La CSdL ha esaminato altresì i progetti di legge sul testamento biologico elaborati da Rete e dalla Associazione Emma Rossi. È doveroso che anche San Marino si doti di una normativa che consenta di determinare le proprie volontà sulle ultime fasi della vita nel caso di malattie senza speranza di guarigione, che spesso comportano gravissime sofferenze.
La Confederazione è impegnata a proseguire l’approfondimento e il dibattito su entrambi i PdL, anche con incontri pubblici, che si terranno nella giornata di domani.
La Segreteria Lavoro ha presentato diversi mesi fa una proposta di legge sull’inserimento di invalidi e disabili nei luoghi di lavoro, che comprende situazioni in precedenza escluse dall’obbligo di assunzione per le imprese, come l’attività lavorativa per i disabili titolari di pensione d’invalidità e per le condizioni di disagio non necessariamente legate alla disabilità.
Questa maggiore complessità ha registrato resistenze in alcuni settori della maggioranza e da alcuni mesi il confronto è interrotto. Da troppi anni si aspetta una riforma efficace e inclusiva che realizzi concrete opportunità di inserimento nel lavoro delle persone disabili, tutelandone le condizioni e valorizzandone le capacità. Non si può più attendere!

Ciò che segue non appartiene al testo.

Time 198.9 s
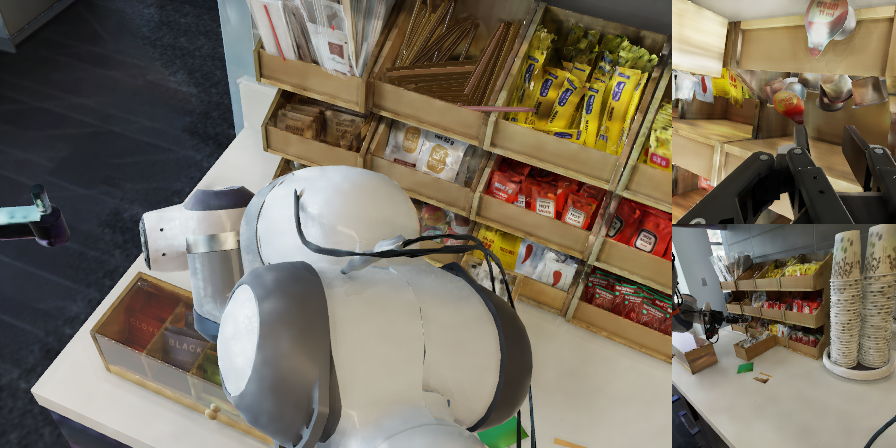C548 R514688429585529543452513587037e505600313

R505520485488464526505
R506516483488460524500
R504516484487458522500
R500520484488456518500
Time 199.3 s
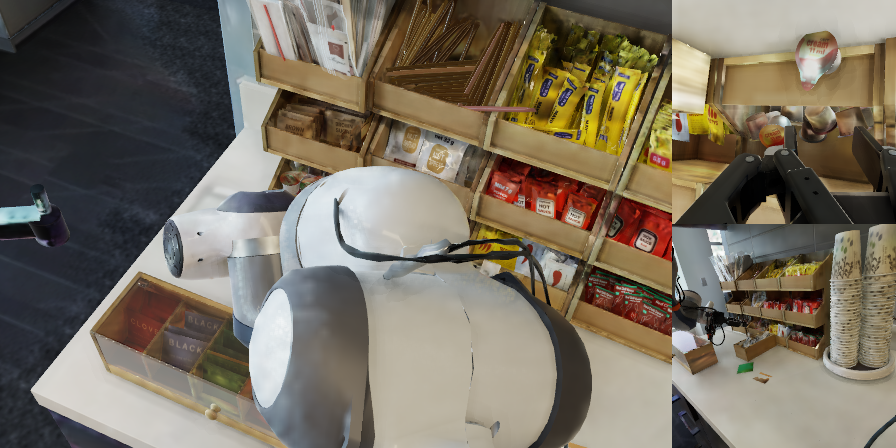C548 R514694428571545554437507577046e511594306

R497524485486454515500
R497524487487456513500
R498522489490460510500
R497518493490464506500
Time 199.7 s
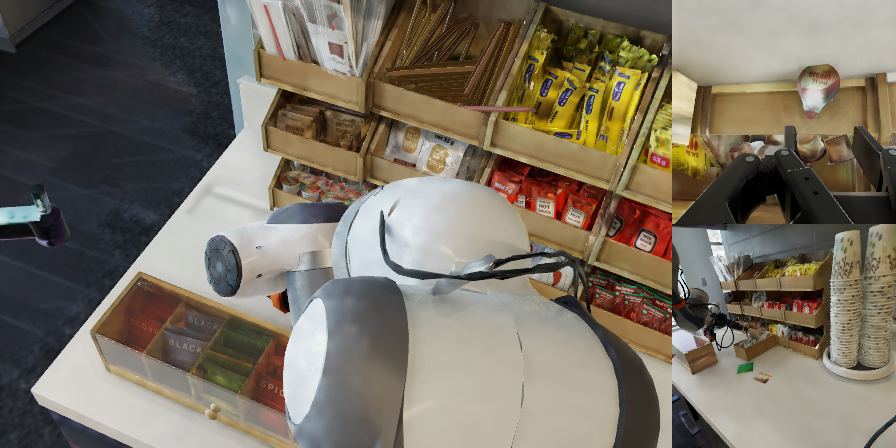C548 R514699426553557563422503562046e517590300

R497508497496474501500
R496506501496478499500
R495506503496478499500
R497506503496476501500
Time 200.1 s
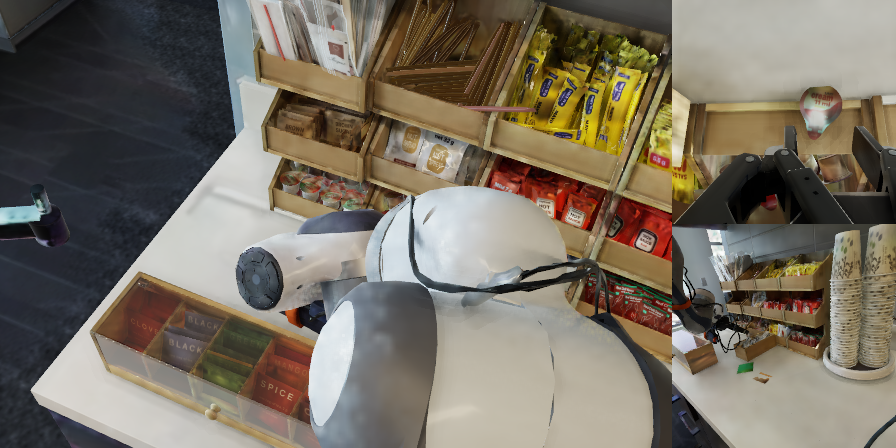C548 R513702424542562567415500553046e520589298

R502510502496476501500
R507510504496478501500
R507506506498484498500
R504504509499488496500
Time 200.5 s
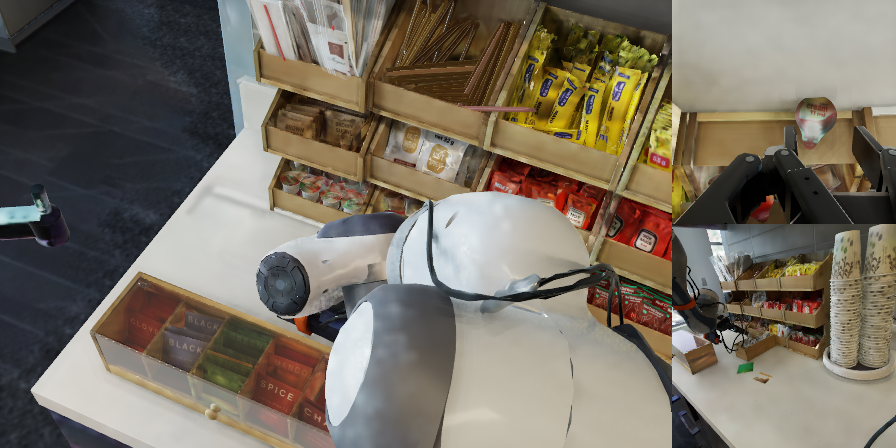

Siamo in attesa della firma dell’Accordo di Associazione alla UE.La CSdL ne ribadisce l’importanza, in primo luogo, per il valore assoluto che attribuiamo al multilateralismo, e per assicurare la libera circolazione dei nostri giovani con la sola cittadinanza sammarinese, che devono potersi spostare e risiedere senza ostacoli burocratici all’interno della UE.
Sul piano economico, da decenni a San Marino non arrivano investimenti di rilievo, salvo poche eccezioni. L’economia cresce troppo poco rispetto a quanto servirà per finanziare in particolare la sanità ed il sistema pensionistico,i cui disavanzi sono destinati ad aumentare sensibilmente.Solo con l’accordo di Associazione San Marino può essere riconosciuto come paese equivalente agli Stati della UE, ed essere più attrattivo verso investimenti in attività economiche di qualità.
Infine, aspettiamo tutti alle iniziative del 1° maggio organizzate dalla CSU.